In today’s video, I’m going to share a few perspectives about struggling with retroactive jealousy if you’re living in the Western world in the 21st century.
Read on to learn more about an antidote to retroactive jealousy.
Zachary Stockill: I’ve spent the majority of my adult life living outside of my native Canada, most of it in Asia. I spent years in India, Thailand, South America, and I’m currently in Indonesia. I’m fairly well-traveled. Spending time in developing countries has given me a few insights into myself, my own problems, struggles, and jealousy issues in the past. I’ve had a bunch of experiences in those countries that have given me some insight into my own “nonsense,” so to speak.
Studying history and living in developing countries has taught me is that life in the Western world, is too damned good.
Let me explain:
If you come from a Western culture in the 21st century, most of us have absolutely no conception of how incredible our lives are.
So I have a BA and Master’s Degree in History. I studied history for many years, and when you study history, you learn very quickly that right now is, by far, the best time to be alive in human history. There’s never been a better time than now to be alive. And yes, I’m talking about right now, in the midst of this crazy pandemic, obscene nationalism, and all kinds of the chaos of the modern world and stupid culture wars and political infighting.
If you are born in a developed country, half the battle is won right there.
I spent a lot of time in countries that have greater challenges relating to poverty, famine, hunger, and natural disasters. I spent a few months in the Philippines last year, I absolutely loved it. Anyway, a terrible storm, a cyclone just hit the Philippines and there’s a bunch of people without electricity and water, there are all kinds of chaos going on there right now. And this kind of thing is quite common in many countries in this part of the world; the social challenges, political corruption, etc.
My point is, for so many of us in the Western world, our problems are not problems. Our lives are pretty darned good by comparison with other parts of the world, and in comparison with any other time in human history. We have no conception about how great our lives are. We can turn on the tap and have clean water to drink. There’s always enough food for the vast majority of us.
“So what is your point, Zach? How is this relevant, or an antidote to retroactive jealousy?”
When you start getting this perspective, you realize how incredible your life is by comparison to so many others in the world today. I’m living in Bali, Indonesia, an absolutely stunning place now, but you know, I have challenges throughout the day. My website’s down, there’s this technical challenge, and so on. I mean, that doesn’t really bother me anymore, but once upon a time it did.
I have challenges but, I can walk down the street and see 10 people who are really struggling economically. They don’t have the food that they need, no access to clean water, I could go on and on. And when you have those moments, all of a sudden that helps you realize how much of your own nonsense is pure nonsense. It’s so easy to get wrapped up in your own self-pity sometimes. And when you live in a place like Bali and when you study history, you realize how lucky you are to be living in the time, country, or born to the circumstances that you were born into.
Life is so great for so many of us.
I think a big part of my antidote for overcoming retroactive jealousy has been gaining that perspective, being exposed to how so much of the world lives and operates, and realizing my own privilege. All the gifts that I was born into, as a Canadian, gaining this insight has helped me put things like retroactive jealousy into perspective.

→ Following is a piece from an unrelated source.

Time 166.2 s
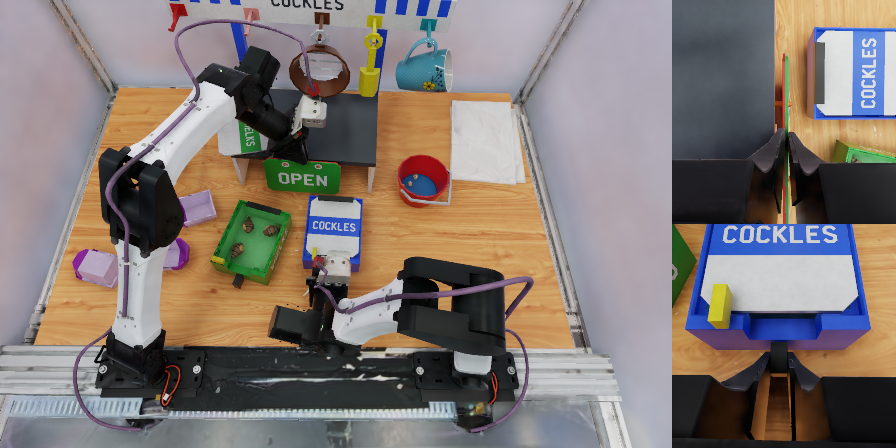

It can put your whole life into perspective when you start actively appreciating the gifts that are in your life, more and more each and every day.
A simple, easy way is to start your day with some kind of gratitude practice. I start my day, I do my meditation, I review my goals, affirmations, and all that stuff. I also take a couple of minutes and write down three things that I’m grateful for that morning.
There are so many gifts in our lives.
So many gifts, all kinds of incredible gifts in your life that you’re not even fully appreciating. It helps to put everything in perspective (including retroactive jealousy) the more you’re actively appreciating the gifts in your life each and every day. It isn’t easy at first, but once you start doing this more often, it becomes easier and easier. Once you start your day with that simple gratitude practice, you start noticing more things to be grateful for. And it’s a great way to start off your day with a more positive, grateful energy.
So I would suggest starting to actively trying to practice empathy. I’m here to tell you that it can really help to put things like retroactive jealousy, or your partner’s past into perspective. It can help put all kinds of “problems” into perspective and show us that these problems are not actually problems.
And though this particular problem of obsessive jealousy or retroactive jealousy can hinder our quality of life, we have so much to be grateful for. And there are solutions to this problem that are right in front of you.